Suppose also that I calculate the L of filter at n2 in such a way to resonate at line frequency with C of the filter on n3, scaled them by the turns ratio between them, say n2/n3, to reflect L and C via the transformer to resonate. The R in the second filter plus loading resistances in both filters are clamping the Q of such resonance. Add in L all the parasitic inductances in the transformer (Magnetization and leakage).

It also can be imagined with a only one secondary having a 2 * n2 turns, and the secondary having 2 * (n3 - n2) turns in each winding (My first idea).
If any other secondary is in the same core, all of them are resistively loaded, so no reactances are present in them.

Which would be the situation in the primary current (Pure sinusoidal?; In phase with line voltage?) and voltages in each secondary under this conditions? (Peaked?)

Thanks for reading this paragraphs and help me reasoning this situation.

[Elvee]

You should draw a diagram to illustrate your idea more clearly (and perhaps add some simple equations to make what you mean more obvious).
I think you want to make some kind of passive PFC.
It is possible to achieve some level of compensation, but I don't think it could be perfect, and more importantly it will be critically dependent on the matching of the power drawn on each secondary (plus the initial matching of the reactive components).
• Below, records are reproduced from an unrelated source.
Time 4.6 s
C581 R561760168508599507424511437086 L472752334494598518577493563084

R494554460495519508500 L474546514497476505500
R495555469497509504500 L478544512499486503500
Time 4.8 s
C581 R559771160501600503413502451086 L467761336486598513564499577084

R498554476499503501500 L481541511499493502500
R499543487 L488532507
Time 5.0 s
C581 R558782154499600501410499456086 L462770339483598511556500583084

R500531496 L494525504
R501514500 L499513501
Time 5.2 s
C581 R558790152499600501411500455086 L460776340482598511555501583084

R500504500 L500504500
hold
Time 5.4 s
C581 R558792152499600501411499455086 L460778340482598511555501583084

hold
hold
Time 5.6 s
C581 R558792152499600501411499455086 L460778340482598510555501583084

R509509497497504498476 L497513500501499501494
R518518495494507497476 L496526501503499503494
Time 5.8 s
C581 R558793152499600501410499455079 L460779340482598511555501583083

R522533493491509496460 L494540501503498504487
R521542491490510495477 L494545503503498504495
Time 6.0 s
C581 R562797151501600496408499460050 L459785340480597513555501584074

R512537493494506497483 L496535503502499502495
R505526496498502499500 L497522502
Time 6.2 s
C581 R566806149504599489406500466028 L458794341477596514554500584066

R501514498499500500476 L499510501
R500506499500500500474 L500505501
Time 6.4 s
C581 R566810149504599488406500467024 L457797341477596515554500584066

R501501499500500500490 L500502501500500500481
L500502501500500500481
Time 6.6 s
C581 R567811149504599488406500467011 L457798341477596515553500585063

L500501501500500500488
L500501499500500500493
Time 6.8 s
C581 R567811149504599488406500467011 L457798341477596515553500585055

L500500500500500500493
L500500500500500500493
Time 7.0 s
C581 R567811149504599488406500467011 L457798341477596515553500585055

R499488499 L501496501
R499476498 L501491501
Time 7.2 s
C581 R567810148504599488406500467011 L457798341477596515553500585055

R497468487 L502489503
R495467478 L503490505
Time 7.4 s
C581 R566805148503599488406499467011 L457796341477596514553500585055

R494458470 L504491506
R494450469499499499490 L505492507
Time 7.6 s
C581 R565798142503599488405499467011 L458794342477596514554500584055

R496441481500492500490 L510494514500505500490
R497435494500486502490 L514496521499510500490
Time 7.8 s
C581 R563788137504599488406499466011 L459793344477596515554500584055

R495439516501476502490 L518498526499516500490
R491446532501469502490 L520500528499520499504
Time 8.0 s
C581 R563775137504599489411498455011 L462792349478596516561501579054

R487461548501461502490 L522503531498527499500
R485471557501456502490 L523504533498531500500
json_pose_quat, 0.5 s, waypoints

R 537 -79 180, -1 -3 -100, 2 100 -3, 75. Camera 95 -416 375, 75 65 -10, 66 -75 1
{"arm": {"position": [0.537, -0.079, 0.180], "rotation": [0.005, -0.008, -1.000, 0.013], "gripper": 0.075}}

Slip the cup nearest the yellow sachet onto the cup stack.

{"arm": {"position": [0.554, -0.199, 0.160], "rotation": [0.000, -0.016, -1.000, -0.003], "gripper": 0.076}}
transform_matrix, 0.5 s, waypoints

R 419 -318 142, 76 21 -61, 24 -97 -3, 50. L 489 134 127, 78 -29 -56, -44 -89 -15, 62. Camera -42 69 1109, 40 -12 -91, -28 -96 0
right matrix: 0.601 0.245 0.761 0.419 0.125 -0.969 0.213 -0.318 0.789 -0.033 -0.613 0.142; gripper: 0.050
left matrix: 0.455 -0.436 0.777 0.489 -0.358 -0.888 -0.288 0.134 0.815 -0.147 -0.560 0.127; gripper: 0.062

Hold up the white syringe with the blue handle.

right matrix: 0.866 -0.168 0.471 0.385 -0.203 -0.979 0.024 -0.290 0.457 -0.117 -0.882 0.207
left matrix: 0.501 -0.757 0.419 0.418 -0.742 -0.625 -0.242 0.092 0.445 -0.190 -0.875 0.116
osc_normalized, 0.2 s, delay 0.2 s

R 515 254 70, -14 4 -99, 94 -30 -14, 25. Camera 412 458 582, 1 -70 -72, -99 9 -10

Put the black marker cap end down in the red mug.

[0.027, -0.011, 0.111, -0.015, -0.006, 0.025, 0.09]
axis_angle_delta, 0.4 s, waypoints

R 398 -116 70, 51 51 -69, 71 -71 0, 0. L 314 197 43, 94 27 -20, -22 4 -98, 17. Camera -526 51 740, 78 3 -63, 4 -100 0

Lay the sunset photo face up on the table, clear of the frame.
If you come up with actual values like voltages, capacitor values and current drain, simulation is very easy, but if we have to guess what you aim at, things will be more difficult.

[Elvee]

Here is a first tentative, based on the info you provided, and reasonable assumptions for the components like inductor, transformer, etc.
For the sake of simplicity, the secondaries are identical.
The transformer is a 100VA, and the supply is designed to provide 300V DC output, with a 4 to 1 power ratio between the outputs.

First pic is the situation when the power ratio is 1 : 1

Second pic is the normal, full power situation (4 : 1)
In this case the rms primary current is 446ma, an apparent power of 102VA.
The active power is 97.5W, which is good despite the ugly current waveform.


In the 1 : 1 case, the rms current is 249mA, apparent power = 57VA and active power is 52W.


3rd pic shows the currents through L7 and C2

And finally, the LC filter alone. The waveform is the cleanest of the three. Rms current is 358mA, Papp=82VA and Pact=75W.

In summary, the presence of the capacitive filter slightly improves the overall power factor, but the effect is very small and load dependent.

[Osvaldo de Banfield]

Quote:

Originally Posted by Elvee

You should draw a diagram to illustrate your idea more clearly (and perhaps add some simple equations to make what you mean more obvious).

Yeah, but this wasn't the original idea, but certainly, it may act as a PFC in some manner. In a true PFC the L and the C are in the same circuits and don't resonate, here my idea was to be resonant and in separate circuits although coupled by the transformer. And the idea was an attempt to compensate
I think you want to make some kind of passive PFC.

Quote:

It is possible to achieve some level of compensation, but I don't think it could be perfect, and more importantly it will be critically dependent on the matching of the power drawn on each secondary (plus the initial matching of the reactive components).

If you come up with actual values like voltages, capacitor values and current drain, simulation is very easy, but if we have to guess what you aim at, things will be more difficult.

Yes, like almost all tuned circuits, their working conditios are dependent on load conditions. Thanks for the time and the will to run simulations.